Second, while the older leaders associated with the temple movement may have faded away, a new generation of leaders in the BJP emerged for whom the late 1980s and early 1990s served as crucial years of political socialisation.
The most-prominent example is, of course, Narendra Modi. Involved in organising a part of Advani’s Rath Yatra, Modi’s political life was to have a close overlap with the aftermath of the demolition, although it was only in the early 2000s that he took the first tangible step towards where he is now, when he was named chief minister of Gujarat. The fact that the temple construction was allowed when he was PM, and he did the bhoomi pujan for the temple, is also in sync with his older association with the movement. Arguably, if there was no Ram Janmabhoomi temple agitation, the BJP is unlikely to have become the force it has, and Modi may not be where he is today.
Third, the demolition began the process of the alienation of Muslims from the national mainstream. Invested in the promise of India’s constitutional, secular, republican democracy, December 6, 1992, came as a shock to the community. Muslims remained committed to the electoral route, backing parties which they saw as more sensitive to their interests. This yielded dividends for the community — with the Samajwadi Party in Uttar Pradesh, or the Janata Dal (subsequently Rashtriya Janata Dal) in Bihar, or even the Congress nationally benefiting from the support of Muslims.
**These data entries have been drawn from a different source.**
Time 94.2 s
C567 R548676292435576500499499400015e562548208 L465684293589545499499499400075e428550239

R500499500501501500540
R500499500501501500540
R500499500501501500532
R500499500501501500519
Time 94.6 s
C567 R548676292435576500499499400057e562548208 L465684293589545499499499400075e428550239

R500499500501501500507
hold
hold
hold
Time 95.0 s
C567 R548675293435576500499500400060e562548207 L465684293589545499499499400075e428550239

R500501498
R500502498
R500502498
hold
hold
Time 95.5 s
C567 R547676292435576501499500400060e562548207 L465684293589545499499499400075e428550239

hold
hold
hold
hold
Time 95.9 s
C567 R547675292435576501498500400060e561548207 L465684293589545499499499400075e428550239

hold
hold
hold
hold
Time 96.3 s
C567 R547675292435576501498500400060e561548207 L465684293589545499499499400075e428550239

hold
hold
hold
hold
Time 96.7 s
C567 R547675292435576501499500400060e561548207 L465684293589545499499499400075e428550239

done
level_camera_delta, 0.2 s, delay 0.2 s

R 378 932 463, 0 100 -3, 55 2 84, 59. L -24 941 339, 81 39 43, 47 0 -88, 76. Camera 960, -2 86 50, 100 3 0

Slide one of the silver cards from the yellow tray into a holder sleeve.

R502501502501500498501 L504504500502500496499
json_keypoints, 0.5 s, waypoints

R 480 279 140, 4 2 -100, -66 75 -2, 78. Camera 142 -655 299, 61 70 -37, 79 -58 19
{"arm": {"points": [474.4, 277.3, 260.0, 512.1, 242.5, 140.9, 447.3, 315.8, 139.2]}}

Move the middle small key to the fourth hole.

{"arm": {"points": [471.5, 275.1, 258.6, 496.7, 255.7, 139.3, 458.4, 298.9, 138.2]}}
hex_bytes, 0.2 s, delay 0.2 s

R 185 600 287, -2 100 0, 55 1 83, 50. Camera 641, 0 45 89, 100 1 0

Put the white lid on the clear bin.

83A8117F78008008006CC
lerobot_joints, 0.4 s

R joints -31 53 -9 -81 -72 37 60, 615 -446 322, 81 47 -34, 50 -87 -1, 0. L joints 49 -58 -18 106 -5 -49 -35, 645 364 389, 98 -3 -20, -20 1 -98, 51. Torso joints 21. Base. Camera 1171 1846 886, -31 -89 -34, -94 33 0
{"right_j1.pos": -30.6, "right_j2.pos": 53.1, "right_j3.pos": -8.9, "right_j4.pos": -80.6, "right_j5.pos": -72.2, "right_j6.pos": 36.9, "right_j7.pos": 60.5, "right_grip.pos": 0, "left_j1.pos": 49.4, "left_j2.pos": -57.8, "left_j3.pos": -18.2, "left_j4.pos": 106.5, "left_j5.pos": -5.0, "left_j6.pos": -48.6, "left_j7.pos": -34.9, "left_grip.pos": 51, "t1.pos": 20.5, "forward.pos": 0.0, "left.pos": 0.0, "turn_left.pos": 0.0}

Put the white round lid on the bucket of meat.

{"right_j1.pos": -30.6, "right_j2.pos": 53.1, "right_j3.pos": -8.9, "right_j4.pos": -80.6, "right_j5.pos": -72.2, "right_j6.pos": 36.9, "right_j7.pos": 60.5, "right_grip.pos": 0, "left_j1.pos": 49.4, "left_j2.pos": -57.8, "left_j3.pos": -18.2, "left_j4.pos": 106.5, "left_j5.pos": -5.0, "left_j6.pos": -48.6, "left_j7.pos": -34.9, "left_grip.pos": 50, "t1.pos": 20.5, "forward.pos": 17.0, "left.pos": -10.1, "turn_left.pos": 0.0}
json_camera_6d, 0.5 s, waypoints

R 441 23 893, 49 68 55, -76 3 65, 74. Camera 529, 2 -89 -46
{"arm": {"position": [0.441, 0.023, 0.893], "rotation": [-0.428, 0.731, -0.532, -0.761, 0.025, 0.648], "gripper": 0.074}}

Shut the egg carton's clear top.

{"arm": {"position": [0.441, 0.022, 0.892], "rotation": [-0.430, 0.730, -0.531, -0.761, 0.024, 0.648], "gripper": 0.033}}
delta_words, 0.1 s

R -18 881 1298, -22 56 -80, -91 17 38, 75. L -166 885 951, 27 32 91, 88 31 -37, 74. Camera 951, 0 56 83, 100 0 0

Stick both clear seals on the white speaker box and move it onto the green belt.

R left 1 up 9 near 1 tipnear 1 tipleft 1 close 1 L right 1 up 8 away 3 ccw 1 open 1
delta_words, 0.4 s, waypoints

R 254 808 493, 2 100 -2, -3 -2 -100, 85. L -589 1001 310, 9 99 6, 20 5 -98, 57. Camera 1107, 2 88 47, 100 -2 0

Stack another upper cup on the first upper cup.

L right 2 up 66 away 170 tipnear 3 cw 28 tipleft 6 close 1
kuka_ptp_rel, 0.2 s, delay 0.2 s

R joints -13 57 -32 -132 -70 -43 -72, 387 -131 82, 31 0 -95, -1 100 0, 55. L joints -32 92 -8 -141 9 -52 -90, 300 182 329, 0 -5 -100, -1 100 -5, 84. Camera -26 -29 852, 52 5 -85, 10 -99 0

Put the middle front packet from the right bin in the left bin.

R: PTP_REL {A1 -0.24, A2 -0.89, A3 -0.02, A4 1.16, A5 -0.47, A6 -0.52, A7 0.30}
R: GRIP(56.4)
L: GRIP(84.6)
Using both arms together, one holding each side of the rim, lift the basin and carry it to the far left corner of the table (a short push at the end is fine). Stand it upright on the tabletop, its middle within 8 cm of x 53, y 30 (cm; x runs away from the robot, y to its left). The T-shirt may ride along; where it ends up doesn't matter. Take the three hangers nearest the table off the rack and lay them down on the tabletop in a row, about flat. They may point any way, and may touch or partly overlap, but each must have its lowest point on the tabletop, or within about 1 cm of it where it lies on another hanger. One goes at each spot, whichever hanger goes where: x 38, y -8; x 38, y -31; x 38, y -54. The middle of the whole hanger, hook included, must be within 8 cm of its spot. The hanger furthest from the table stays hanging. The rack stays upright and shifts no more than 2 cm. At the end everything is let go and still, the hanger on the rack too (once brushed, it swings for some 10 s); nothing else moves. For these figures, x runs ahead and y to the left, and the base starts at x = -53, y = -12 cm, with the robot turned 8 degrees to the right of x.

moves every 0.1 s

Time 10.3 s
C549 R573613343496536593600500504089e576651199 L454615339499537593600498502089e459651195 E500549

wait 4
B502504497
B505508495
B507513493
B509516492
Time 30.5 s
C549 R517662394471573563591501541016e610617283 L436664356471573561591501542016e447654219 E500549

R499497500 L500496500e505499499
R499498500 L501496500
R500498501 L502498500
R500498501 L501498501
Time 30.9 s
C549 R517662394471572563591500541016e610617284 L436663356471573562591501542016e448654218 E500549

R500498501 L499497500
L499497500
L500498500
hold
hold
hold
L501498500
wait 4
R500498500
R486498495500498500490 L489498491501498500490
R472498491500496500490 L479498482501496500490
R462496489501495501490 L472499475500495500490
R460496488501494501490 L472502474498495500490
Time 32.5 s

But the entire electoral logic of minority consolidation propelled a majoritarian consolidation as well, as reflected in the 2014 and 2019 national elections. Muslims today have the least political representation at the national level than at any point in Indian history. The community has been living under a sense of siege. And the recent irrelevance of the Muslim vote has been accompanied with an effort to silence their voices in the public sphere. There may have been no riots after last year’s court verdict on the temple — but make no mistake, the Muslim mood is sullen. And Hindu-Muslim relations are in a deeply troubling state.
And finally, the Babri Masjid demolition seriously eroded rule of law in India, with long-lasting consequences. There is often a tension between popular politics and law. Mass politics does not always comply by strict legal boundaries, and may even seek to change the legal architecture. But laws are in place to ensure that all forces play by the rules of the game. This did not happen that day in Ayodhya — and it has enabled greater impunity for hate crimes and communal violence, especially under political cover, ever since.
There may or may not have been a criminal conspiracy to demolish the mosque. But it was that act on December 6, 1992, which changed Indian politics in fundamental ways.